Specialized harnesses behave like state machines. My contract review harness uses a sequential eight-phase process.

The critical part is state tracking. I store the current phase and run status in a database so the harness can resume safely.

This is how I avoid “restart and lose everything” failures.

9) Code execution in sandboxes

Agents need to run code. Modern agents often interact with a sandboxed CLI so they can safely read and write files.

I use an LLM sandbox approach. It spins up isolated environments, which makes it practical to execute programmatic steps while reducing security risk.

10) Context management and prompt engineering

Context management is central. I want to avoid context rot, keep the main supervisor prompt lean, and summarize or store tool outputs instead of dumping everything back into the context window.

A practical tactic: if a tool call generates thousands of tokens, store the raw output in a file. Provide a summary to the agent. Let the agent use file navigation tools to retrieve details only when needed.

11) Human in the loop

Even deterministic harnesses sometimes need human touch points. Clarifying questions can prevent major downstream mistakes.

Human approvals can also appear at tool boundaries. That’s not a weakness. It’s a reliability technique.

12) Validation loops (and where they differ from code generation)

Validation loops are where many agent systems still fall short. Code-based agents can generate code, run tests, and iterate until tests pass. That works well because you can get deterministic feedback from the compiler or test suite.

Contract review is different. There isn’t always a clean “test.” Still, you can validate:

  • Fact checking against the playbook.
  • Checking whether each clause’s proposed changes align with policy constraints.
  • Detecting when a redline conflicts with a precedent.

Once you can detect mismatches, you can run a loop that asks the system to correct itself.

In my current system, validation loops are an area where there’s room to improve. The important point remains: validation has to become part of the harness, not an afterthought.

Skills still matter, but they play a different role inside harnesses

Even with harnesses, agent skills still have value.

If something must happen every single time with exact procedural steps, codify it as a skill. Skills are great at capturing repeatable “what to do next” logic.

Harnesses take over for workflow execution. They gate stages, manage state, control context, and validate outputs. In other words, skills define tasks. Harnesses define reliability.

I still use skills where they fit. Then I wrap them in deterministic rails so they operate like production systems instead of “good experiments.”

What “99.9% reliability” actually means in practice

It’s tempting to treat “99.9%” like a brag number. The harness perspective changes what that number represents.

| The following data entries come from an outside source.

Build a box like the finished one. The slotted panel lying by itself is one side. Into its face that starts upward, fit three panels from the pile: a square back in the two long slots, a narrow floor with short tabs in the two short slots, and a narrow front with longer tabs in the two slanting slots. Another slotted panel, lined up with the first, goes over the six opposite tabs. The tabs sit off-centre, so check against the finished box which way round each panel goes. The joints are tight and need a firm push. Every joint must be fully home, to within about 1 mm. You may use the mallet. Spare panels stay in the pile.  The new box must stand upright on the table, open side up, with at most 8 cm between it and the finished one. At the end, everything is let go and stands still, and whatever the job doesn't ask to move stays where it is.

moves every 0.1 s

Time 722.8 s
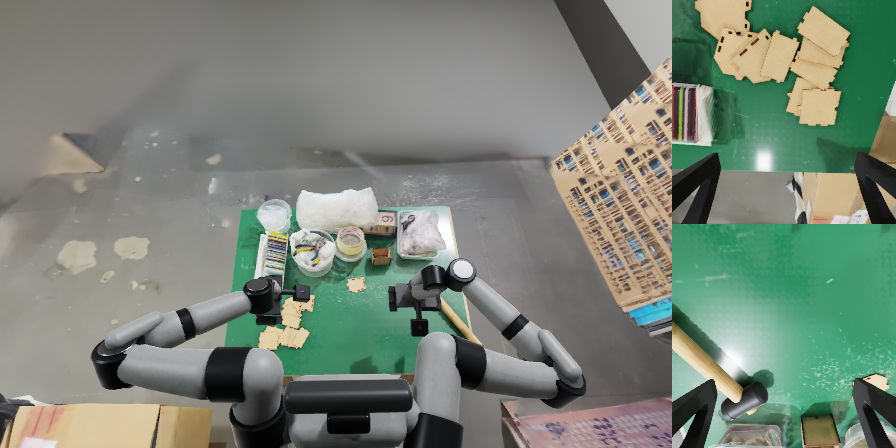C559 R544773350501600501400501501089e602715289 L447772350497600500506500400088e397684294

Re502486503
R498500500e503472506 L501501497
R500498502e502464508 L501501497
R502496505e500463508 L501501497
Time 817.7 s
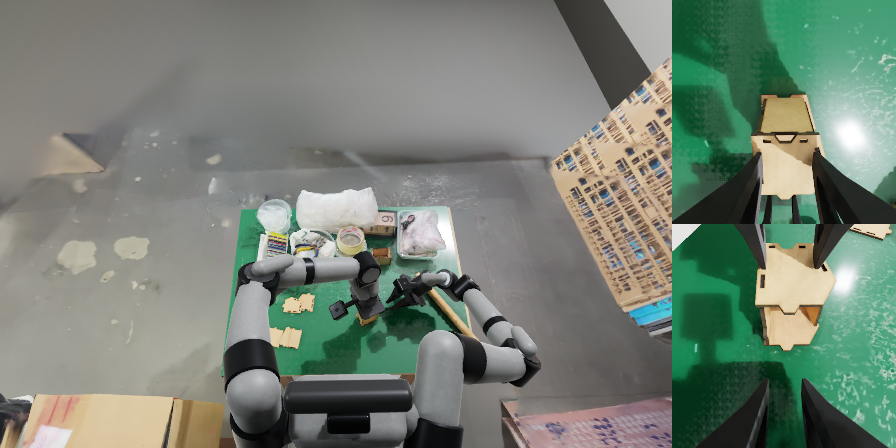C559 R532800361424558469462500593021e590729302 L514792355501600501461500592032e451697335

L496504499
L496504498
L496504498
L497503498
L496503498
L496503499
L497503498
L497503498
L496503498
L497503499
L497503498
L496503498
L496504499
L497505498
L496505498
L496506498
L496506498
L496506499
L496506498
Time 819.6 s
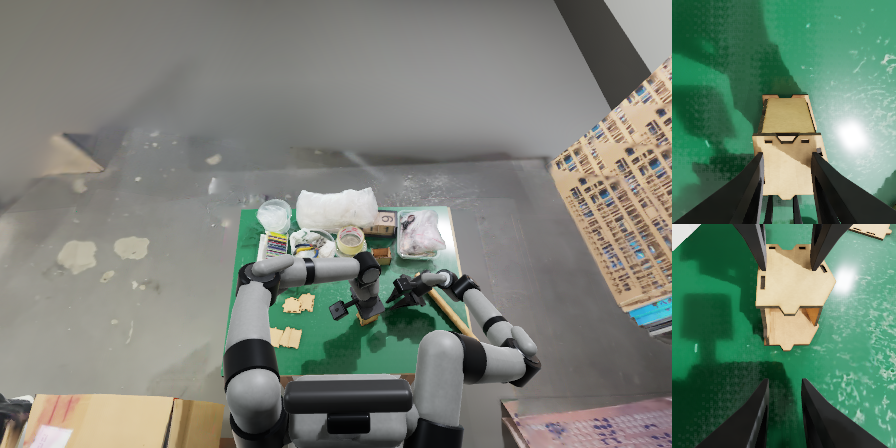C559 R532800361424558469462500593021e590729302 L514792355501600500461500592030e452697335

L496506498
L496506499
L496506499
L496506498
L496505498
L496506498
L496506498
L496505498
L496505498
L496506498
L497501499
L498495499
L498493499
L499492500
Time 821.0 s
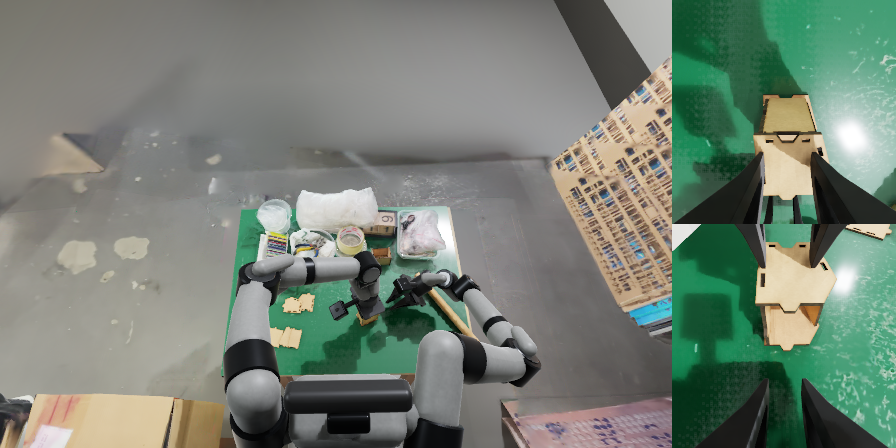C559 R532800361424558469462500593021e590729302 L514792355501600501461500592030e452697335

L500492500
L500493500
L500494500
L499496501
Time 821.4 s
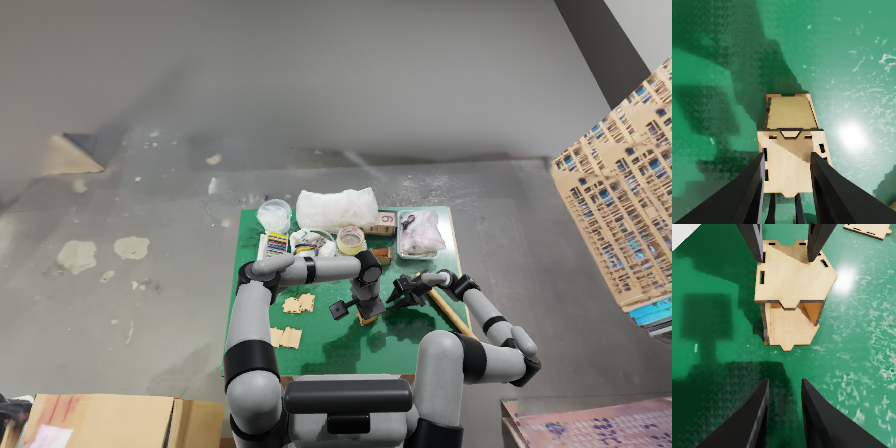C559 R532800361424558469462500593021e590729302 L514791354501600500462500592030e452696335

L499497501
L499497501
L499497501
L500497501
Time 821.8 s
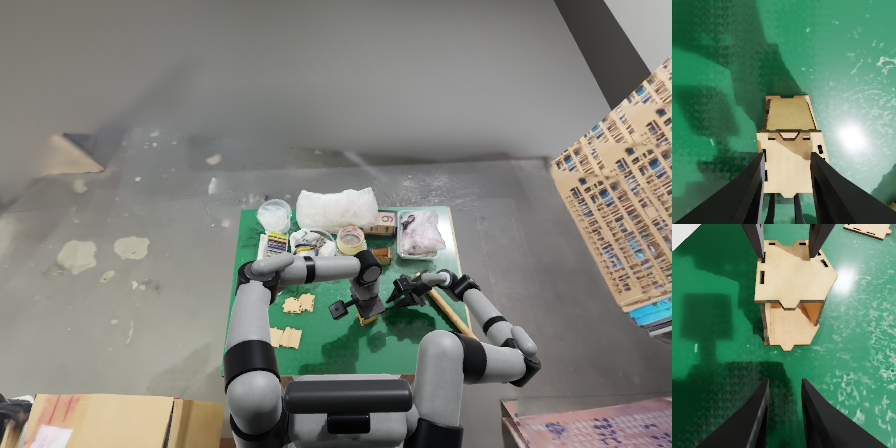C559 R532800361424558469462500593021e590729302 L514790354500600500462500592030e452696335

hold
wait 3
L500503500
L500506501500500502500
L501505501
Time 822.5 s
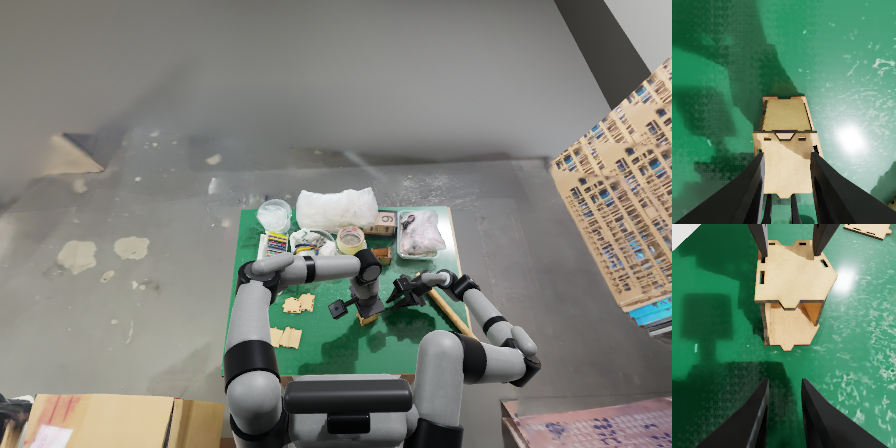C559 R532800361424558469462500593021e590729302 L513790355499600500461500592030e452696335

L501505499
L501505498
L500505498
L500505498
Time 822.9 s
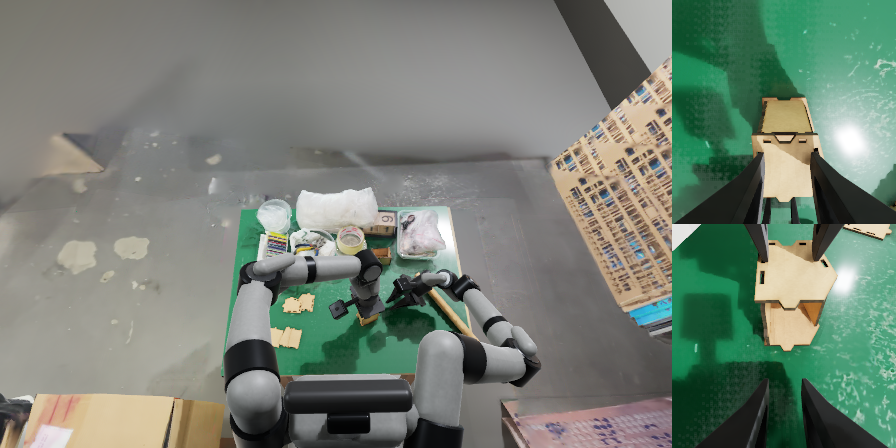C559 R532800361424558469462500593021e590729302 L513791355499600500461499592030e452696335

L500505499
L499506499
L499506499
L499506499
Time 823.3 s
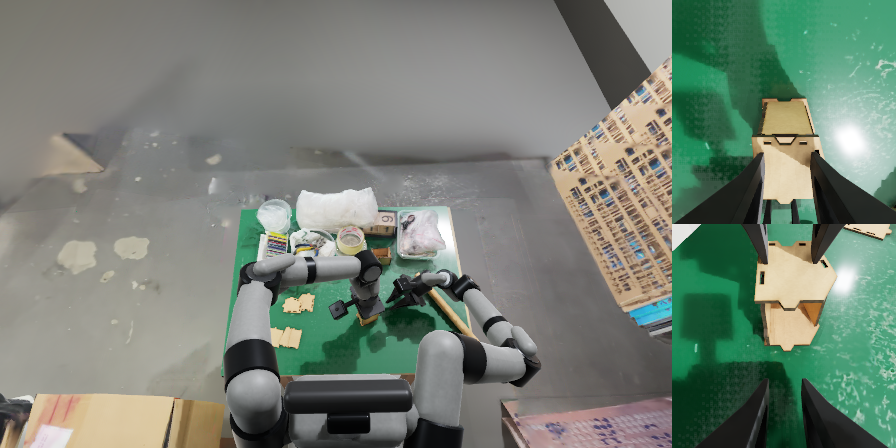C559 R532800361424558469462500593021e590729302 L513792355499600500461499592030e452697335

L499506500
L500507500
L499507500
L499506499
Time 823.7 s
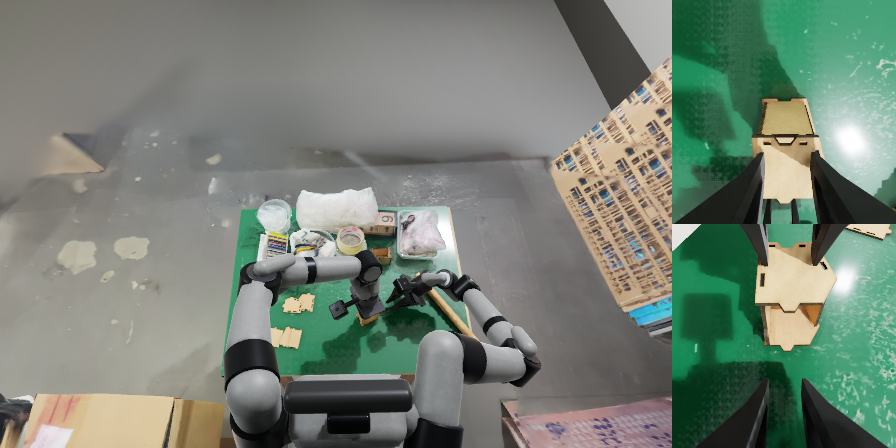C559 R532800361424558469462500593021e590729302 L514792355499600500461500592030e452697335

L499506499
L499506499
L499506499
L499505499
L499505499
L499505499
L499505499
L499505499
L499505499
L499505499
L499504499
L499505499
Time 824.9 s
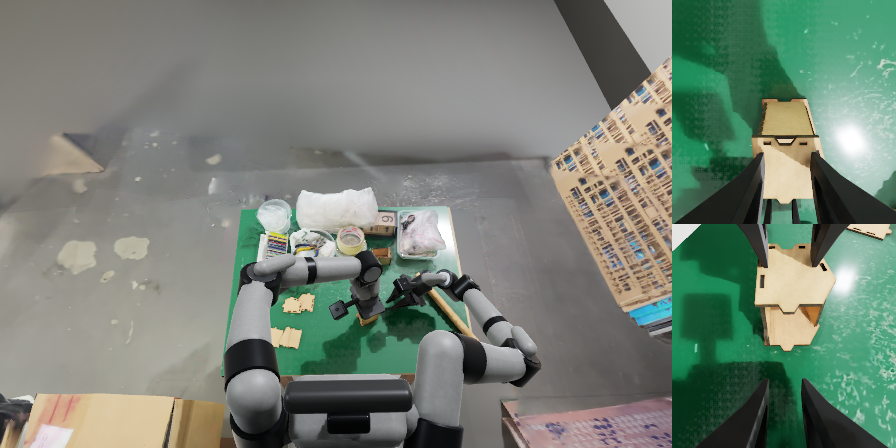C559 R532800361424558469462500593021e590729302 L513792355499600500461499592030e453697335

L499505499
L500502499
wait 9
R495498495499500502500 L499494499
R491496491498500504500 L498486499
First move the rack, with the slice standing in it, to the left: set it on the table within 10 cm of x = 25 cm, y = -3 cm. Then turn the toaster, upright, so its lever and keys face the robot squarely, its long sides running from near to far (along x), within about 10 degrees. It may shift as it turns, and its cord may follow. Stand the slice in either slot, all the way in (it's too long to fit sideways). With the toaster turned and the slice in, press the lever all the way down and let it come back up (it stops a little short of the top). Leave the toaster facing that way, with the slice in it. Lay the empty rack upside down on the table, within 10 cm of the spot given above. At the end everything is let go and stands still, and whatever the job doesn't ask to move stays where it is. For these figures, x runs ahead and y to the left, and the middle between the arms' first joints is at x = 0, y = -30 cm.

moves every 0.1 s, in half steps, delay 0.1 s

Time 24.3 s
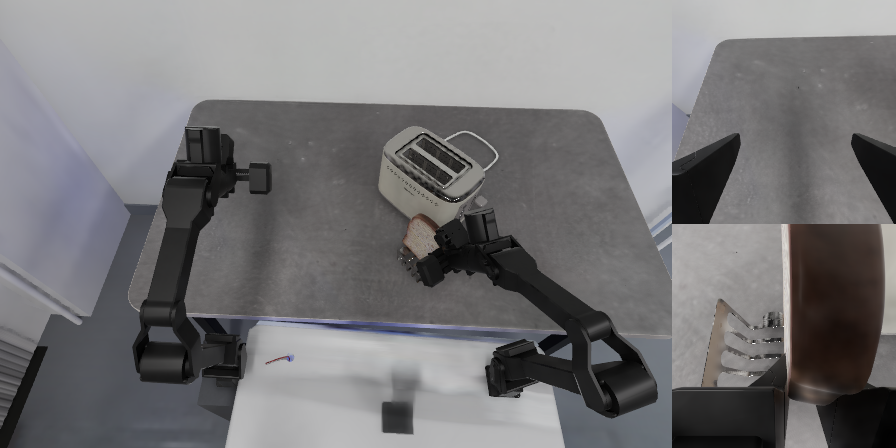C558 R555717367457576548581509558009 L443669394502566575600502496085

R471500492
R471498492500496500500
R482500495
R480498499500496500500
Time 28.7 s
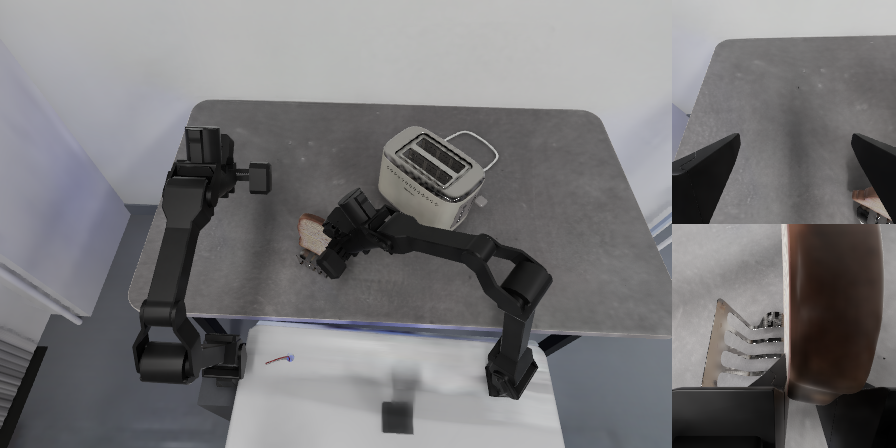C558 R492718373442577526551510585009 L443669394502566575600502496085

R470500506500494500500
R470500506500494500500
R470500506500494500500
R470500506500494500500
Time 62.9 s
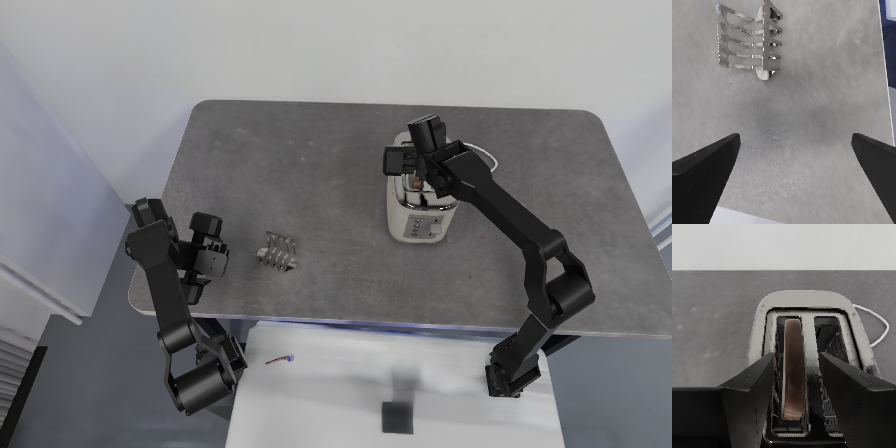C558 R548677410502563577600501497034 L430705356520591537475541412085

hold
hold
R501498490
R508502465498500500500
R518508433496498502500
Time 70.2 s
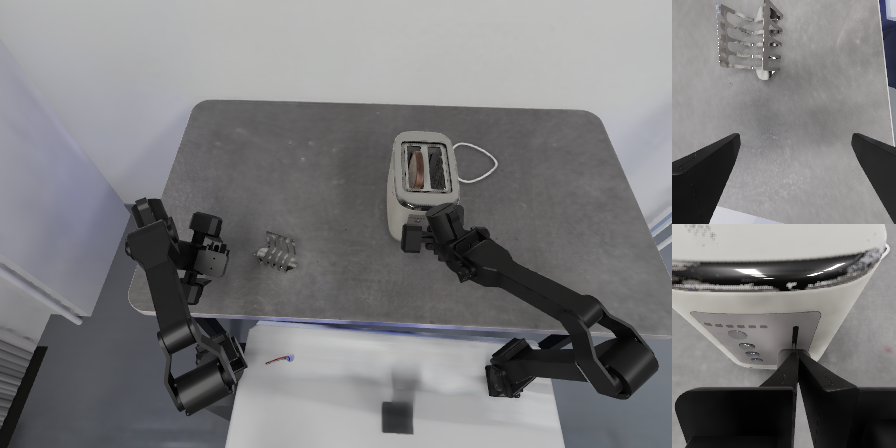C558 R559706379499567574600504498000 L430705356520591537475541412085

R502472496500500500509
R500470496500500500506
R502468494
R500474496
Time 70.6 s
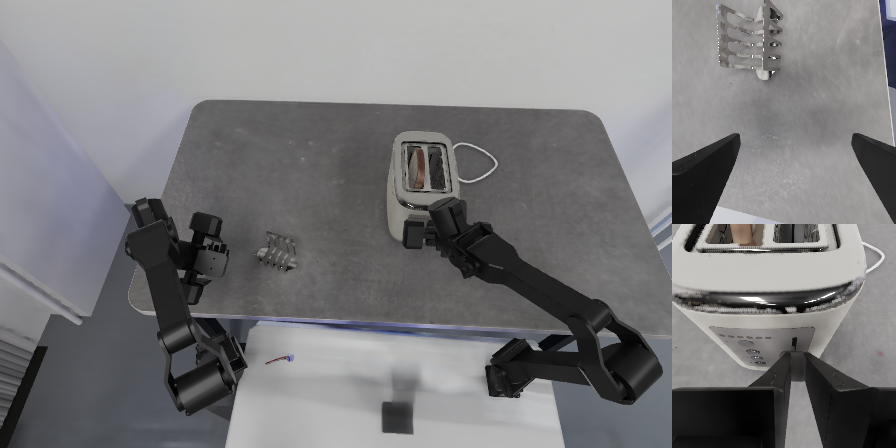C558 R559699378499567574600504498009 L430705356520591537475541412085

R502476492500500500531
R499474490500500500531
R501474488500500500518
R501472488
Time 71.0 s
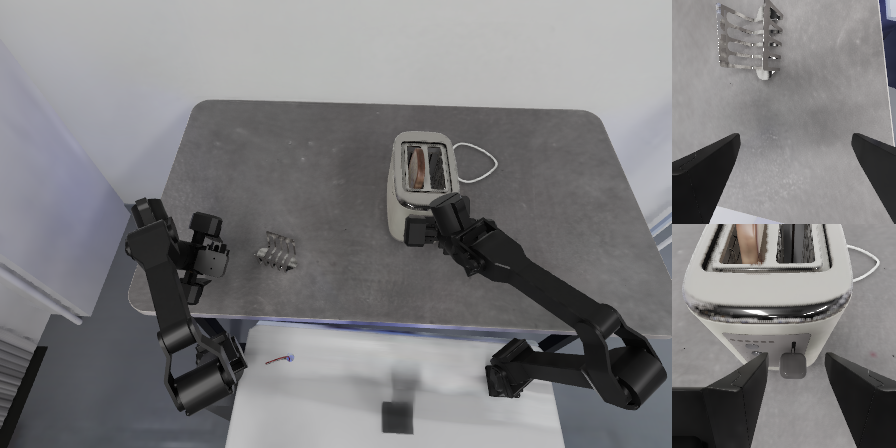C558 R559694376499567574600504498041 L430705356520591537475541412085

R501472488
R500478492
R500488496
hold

To get close to that kind of reliability, you need:

  • Stage gating so invalid intermediate outputs stop the workflow.
  • Deterministic planning so the model follows a known sequence.
  • Isolation so detailed sub-tasks don’t contaminate the main context.
  • Template-based outputs so formatting doesn’t vary unpredictably.
  • State management so restarts resume from known checkpoints.
  • Observability so you can inspect token usage, tool calls, and phase behavior.

Agent skills can improve correctness. Harness engineering makes correctness dependable.

That’s the gap between an AI that impresses in a demo and an AI that runs real business workflows day after day without burning human time.